While many charities are trying to find quick relief, some are exploring ways to operate differently, given the precariousness of government support.
The Puerto Rican Youth Development and Resource Center, in Rochester, N.Y., for example, recently decided to join forces with another organization in town in order to stay alive.
Mildred Vazquez, executive director, says her small group, which relies on government money to run its social-services programs, decided to make that move shortly after she heard the state’s governor, David Paterson, a Democrat, on the radio talking about the need for more state budget cuts last spring.
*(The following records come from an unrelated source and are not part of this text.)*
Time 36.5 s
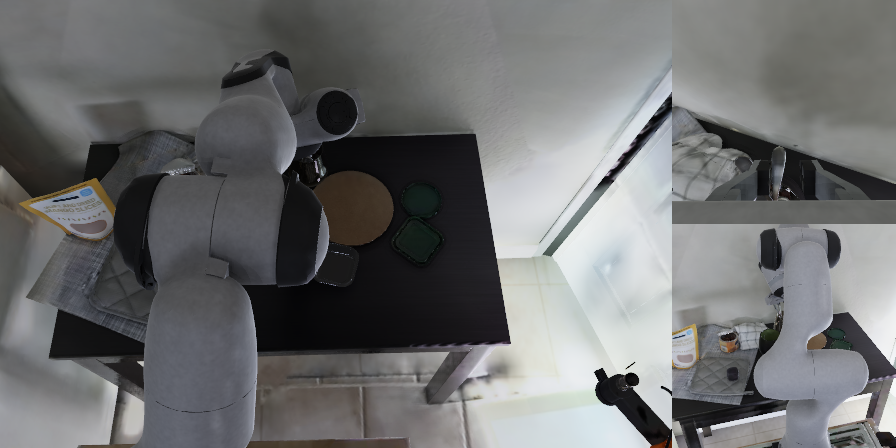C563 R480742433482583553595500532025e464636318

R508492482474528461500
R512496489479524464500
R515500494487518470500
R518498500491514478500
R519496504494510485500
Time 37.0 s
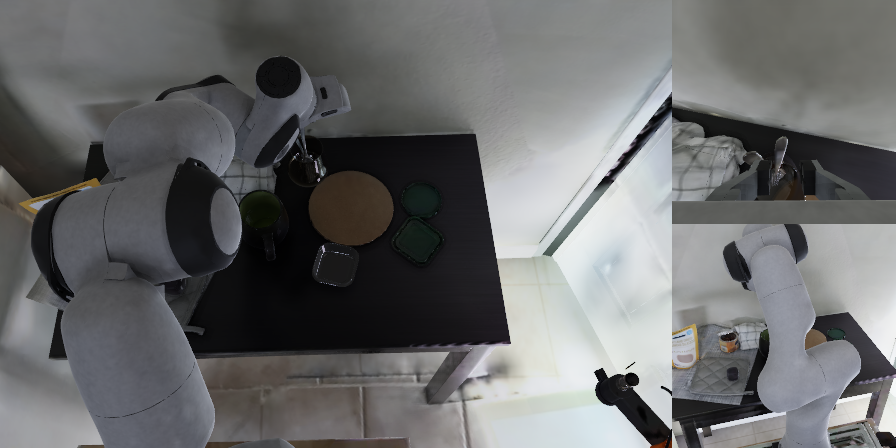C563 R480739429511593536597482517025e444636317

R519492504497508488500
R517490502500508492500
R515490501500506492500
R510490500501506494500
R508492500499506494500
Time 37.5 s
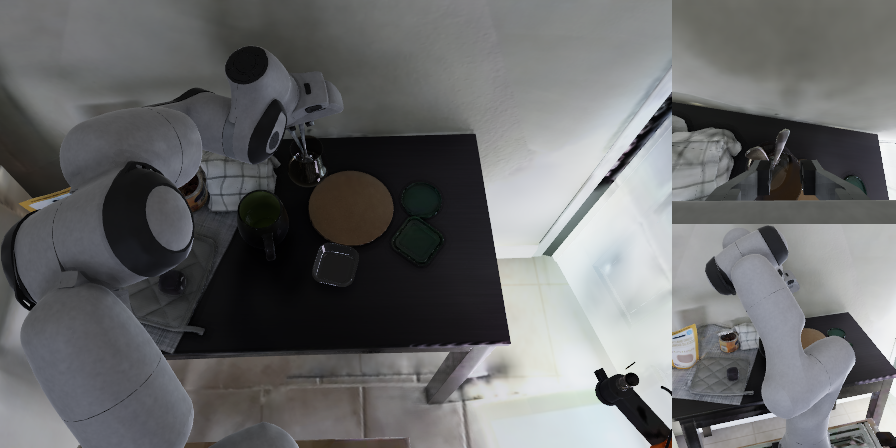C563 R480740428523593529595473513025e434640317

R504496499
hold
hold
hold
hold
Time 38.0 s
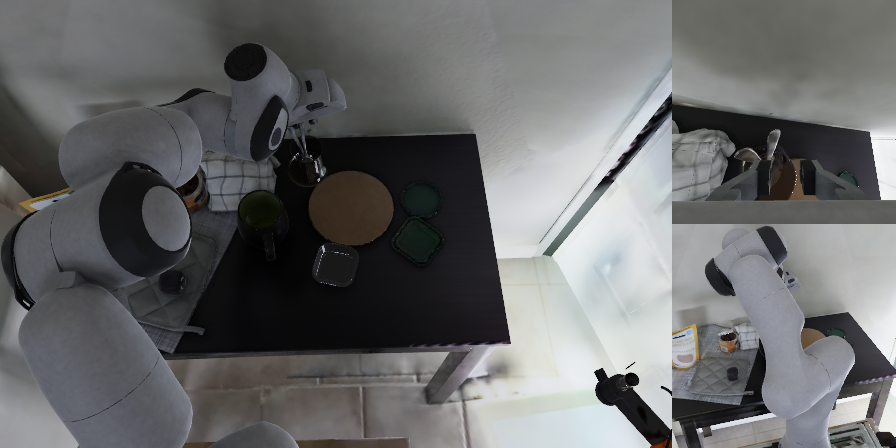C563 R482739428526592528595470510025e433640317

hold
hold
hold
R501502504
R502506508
“The board and I looked at our structure and decided that if we were going to get any cuts that the governor was threatening then, we were not going to survive,” Ms. Vazquez says.
With help from the Council of Community Services of New York State, a state association that gets money from the United Way of Greater Rochester and the Charitable Venture Foundation to help nonprofit organizations restructure, the group is becoming a subsidiary of the larger Ibero-American Action League.
New York now calculates it has a record $15-billion budget shortfall over two fiscal years, and Mr. Paterson called last month for big spending cuts and higher taxes.
“If we had not started the process when we did, before things even got as bad as they are, we would have closed our doors,” says Ms. Vazquez.
Meanwhile, Hillcrest Family Services, in Dubuque, Iowa, is tired of the ups and downs of attracting state money and has decided to embark on a 10-year campaign to reduce its reliance on government aid.
“When the downs come, human services and education get hit,” says Gary Gansemer, the group’s president. “When the ups come, they make it up to education and not human services.”
In the latest development, Iowa’s governor, Chester Culver, a Democrat, ordered an across-the-board cut of 1.5 percent in state spending in December to cover a gap in this year’s budget.
Hillcrest, which provides a range of health and social services, now depends on state, local, and county money for 86 percent of its $16-million budget.
Last year the board decided to increase its endowment from $3-million to $75-million over 10 years, thus cutting its reliance on government money to 75 percent, Mr. Gansemer says.
While acknowledging that that plan sounded better before the stock market plunged last fall, he says the group expects to tap major philanthropists — including members of the Presbyterian Church (USA) and United Methodist Church, with which it is affiliated — who it hopes will respond to its approach of showing how its services have improved the lives of its clients.
Mr. Gansemer says Hillcrest has also stopped accepting government contracts that pay less for services than it costs to provide them or that place unrealistic demands on the group.
Clara Miller, president of Nonprofit Finance Fund, a group in New York that provides loans and counseling to nonprofit groups, says more charities should consider doing that, despite their reluctance to turn away people in need.
“The difficult thing is it’s in our DNA to just keep on keeping on and try to make it work,” she says. But charities should be more hard-nosed negotiators if they want to stay financially healthy, she says.
Despite the frustrations of dealing with government agencies, charities should go out of their way to work well with them, advises Peter Brinckerhoff, a nonprofit-management consultant who used to run a government-financed charity. “All of us tend to view our state funders as our worst enemies instead of our best customers,” he says.
Charities should, for example, consider commiserating with state project managers about the economic woes both sides are experiencing.
Without good relations, he says, “when times get bad, it’s difficult to go back to the folks you fussed at in private and in public and say, Can you help me?”
Eric Kelderman and Grant Williams contributed to this report.